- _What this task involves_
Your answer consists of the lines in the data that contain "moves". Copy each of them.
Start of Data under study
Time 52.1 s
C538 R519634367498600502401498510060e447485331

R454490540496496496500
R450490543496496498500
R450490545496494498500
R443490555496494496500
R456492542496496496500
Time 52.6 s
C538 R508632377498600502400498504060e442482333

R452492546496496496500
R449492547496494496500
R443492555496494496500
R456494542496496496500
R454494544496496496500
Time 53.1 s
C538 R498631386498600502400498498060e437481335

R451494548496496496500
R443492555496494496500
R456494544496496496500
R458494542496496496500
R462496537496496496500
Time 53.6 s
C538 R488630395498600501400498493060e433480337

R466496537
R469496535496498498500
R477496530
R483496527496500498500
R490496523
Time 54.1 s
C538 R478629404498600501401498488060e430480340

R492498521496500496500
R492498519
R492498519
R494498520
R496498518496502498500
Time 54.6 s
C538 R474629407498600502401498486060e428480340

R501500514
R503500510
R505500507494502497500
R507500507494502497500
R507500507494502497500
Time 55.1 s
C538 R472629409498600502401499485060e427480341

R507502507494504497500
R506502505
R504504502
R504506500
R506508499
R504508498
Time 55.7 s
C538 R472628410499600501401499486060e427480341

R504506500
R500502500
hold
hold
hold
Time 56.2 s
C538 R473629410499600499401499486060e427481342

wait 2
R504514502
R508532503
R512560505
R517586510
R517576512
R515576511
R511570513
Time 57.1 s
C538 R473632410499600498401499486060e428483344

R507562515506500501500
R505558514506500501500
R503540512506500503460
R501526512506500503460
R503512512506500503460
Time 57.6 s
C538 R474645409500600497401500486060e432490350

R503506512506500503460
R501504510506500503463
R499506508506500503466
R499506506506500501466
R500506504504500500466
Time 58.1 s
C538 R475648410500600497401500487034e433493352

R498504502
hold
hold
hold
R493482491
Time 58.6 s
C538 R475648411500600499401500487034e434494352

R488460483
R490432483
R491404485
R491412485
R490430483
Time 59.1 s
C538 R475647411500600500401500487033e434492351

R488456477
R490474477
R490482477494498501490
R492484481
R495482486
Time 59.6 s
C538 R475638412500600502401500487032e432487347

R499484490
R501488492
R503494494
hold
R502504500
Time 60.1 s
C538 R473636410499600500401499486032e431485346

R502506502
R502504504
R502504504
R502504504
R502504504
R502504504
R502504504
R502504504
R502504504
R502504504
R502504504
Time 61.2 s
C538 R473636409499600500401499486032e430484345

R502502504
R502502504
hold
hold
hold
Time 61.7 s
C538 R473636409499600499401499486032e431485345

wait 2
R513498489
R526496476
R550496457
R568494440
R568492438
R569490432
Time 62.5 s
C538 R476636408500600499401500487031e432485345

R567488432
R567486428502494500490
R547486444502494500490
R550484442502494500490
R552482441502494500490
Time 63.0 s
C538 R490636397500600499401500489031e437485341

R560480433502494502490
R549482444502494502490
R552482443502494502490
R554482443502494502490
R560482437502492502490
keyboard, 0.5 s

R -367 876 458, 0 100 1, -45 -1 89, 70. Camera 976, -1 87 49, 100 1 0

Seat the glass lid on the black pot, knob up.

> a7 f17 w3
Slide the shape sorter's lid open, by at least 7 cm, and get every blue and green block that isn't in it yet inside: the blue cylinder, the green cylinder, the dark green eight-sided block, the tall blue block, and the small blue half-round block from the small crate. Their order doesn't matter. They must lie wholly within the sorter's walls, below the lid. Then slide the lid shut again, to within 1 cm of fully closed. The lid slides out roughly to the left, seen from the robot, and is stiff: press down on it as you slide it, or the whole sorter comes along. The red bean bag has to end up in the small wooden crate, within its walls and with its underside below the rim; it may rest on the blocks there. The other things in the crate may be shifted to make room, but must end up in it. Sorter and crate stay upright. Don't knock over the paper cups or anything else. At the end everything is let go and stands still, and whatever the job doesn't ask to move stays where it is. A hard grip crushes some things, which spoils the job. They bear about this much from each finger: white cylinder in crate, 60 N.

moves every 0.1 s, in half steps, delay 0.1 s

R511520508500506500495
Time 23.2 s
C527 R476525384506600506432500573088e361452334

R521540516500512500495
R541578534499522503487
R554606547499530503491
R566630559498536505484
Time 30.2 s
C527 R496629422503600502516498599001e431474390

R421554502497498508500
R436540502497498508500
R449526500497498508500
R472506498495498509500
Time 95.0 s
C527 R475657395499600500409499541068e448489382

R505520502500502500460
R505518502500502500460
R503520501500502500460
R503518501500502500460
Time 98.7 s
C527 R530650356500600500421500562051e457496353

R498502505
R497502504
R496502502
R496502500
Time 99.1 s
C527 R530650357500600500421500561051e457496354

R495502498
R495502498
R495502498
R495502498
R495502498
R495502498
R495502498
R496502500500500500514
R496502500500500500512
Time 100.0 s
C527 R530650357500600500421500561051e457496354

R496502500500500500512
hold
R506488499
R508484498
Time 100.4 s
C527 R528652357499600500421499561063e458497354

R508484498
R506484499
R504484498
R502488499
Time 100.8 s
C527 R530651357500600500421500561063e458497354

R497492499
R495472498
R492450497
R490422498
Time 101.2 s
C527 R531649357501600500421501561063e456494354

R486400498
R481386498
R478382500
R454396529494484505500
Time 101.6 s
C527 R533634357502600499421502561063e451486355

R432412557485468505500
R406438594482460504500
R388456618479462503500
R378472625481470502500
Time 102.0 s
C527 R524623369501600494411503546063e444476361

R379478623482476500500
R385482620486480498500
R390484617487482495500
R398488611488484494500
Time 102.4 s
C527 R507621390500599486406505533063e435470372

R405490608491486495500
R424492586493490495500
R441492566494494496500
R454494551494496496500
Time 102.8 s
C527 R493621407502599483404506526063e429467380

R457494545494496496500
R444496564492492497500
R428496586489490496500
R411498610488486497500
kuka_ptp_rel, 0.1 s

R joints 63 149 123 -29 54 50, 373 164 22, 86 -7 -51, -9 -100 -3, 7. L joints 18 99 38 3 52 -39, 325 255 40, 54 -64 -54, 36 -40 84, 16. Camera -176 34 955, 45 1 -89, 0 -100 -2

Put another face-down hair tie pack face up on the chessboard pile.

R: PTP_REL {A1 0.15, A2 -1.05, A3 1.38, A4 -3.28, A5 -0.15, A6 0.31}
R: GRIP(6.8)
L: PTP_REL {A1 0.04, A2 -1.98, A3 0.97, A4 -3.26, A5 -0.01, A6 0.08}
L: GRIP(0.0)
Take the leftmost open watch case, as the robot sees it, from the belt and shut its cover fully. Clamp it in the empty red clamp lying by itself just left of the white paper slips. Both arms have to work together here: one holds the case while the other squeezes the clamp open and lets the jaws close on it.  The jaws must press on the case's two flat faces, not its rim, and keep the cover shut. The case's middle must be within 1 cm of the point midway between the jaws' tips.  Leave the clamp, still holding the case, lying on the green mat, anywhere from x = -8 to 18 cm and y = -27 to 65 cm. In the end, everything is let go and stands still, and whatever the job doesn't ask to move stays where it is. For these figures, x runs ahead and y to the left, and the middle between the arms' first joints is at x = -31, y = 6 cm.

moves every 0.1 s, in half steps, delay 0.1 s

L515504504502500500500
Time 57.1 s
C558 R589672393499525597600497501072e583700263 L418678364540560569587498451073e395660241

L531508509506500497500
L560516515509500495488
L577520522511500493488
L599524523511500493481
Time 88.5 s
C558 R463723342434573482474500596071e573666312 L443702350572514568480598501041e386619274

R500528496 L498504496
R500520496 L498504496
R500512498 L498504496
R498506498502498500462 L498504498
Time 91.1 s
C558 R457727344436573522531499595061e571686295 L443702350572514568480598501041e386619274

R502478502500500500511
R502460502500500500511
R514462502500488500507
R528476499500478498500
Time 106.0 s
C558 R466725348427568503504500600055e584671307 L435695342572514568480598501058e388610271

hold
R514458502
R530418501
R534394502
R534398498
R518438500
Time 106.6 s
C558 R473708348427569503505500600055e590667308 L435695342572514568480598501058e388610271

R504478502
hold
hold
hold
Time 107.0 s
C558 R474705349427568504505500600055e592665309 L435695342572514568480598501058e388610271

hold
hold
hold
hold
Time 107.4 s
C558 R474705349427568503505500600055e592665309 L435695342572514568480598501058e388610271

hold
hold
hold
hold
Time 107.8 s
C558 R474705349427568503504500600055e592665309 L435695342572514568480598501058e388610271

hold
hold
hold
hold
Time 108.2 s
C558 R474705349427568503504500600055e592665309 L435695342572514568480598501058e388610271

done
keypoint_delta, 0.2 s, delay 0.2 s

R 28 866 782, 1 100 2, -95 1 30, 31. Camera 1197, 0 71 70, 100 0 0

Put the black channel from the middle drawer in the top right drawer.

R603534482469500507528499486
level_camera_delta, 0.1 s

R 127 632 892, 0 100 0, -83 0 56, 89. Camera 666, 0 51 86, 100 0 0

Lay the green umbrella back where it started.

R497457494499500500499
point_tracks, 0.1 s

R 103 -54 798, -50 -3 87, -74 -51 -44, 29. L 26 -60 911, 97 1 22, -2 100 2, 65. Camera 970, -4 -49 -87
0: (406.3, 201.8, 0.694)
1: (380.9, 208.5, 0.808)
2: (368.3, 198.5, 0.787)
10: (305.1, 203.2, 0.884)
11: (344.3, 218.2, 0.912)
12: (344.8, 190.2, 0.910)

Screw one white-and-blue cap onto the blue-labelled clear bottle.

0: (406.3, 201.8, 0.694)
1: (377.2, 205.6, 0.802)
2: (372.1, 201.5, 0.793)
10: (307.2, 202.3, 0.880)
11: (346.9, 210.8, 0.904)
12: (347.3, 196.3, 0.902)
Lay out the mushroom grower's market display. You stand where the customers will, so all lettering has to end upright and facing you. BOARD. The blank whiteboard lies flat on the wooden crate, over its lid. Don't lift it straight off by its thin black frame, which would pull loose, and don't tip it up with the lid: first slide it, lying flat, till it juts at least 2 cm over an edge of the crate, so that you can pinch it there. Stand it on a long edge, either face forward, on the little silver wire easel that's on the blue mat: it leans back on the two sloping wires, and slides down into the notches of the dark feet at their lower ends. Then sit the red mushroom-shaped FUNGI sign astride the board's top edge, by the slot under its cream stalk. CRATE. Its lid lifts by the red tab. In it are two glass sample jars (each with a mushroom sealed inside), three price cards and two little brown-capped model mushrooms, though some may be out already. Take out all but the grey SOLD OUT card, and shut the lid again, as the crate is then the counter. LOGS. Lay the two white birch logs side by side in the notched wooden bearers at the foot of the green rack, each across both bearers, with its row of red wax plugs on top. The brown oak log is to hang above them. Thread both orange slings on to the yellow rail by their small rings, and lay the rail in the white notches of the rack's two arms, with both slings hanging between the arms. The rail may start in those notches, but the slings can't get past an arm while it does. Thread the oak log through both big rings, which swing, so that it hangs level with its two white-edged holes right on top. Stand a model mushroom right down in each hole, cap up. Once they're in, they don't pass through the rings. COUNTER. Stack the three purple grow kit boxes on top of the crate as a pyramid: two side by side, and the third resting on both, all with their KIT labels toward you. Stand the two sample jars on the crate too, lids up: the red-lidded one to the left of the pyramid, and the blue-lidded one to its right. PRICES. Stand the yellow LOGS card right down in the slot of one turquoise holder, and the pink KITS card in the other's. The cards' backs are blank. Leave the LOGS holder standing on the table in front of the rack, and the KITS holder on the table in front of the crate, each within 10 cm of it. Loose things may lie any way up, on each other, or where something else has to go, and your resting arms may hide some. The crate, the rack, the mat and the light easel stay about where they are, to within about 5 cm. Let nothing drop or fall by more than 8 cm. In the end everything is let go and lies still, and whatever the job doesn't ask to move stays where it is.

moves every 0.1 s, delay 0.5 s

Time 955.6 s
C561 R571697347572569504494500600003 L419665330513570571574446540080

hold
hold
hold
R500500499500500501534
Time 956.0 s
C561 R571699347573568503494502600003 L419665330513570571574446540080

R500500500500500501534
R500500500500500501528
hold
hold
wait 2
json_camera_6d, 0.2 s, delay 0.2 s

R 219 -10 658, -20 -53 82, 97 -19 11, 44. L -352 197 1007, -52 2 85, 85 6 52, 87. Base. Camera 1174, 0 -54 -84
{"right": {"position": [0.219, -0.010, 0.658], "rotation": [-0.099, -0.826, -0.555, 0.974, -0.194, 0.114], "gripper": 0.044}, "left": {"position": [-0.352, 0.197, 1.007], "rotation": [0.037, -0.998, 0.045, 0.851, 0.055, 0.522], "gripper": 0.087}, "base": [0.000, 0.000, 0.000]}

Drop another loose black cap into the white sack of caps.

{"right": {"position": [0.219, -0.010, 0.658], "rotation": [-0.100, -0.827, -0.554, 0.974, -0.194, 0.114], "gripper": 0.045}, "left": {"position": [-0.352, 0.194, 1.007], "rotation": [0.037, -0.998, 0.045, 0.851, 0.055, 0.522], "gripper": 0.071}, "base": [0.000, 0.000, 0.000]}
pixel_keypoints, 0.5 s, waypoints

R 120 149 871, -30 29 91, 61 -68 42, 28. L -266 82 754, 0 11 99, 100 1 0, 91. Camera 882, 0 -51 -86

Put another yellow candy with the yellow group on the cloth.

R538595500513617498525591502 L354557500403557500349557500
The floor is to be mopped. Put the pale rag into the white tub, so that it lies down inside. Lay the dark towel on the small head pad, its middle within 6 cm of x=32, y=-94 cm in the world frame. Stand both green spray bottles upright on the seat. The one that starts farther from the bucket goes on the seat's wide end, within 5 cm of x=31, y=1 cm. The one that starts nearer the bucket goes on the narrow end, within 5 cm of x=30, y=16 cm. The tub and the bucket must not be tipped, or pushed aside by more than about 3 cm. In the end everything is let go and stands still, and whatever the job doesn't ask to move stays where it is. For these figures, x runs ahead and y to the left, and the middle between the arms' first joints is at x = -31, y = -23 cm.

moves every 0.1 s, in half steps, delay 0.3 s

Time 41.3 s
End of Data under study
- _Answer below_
moves every 0.1 s, in half steps, delay 0.1 s
moves every 0.1 s, in half steps, delay 0.1 s
moves every 0.1 s, delay 0.5 s
moves every 0.1 s, in half steps, delay 0.3 s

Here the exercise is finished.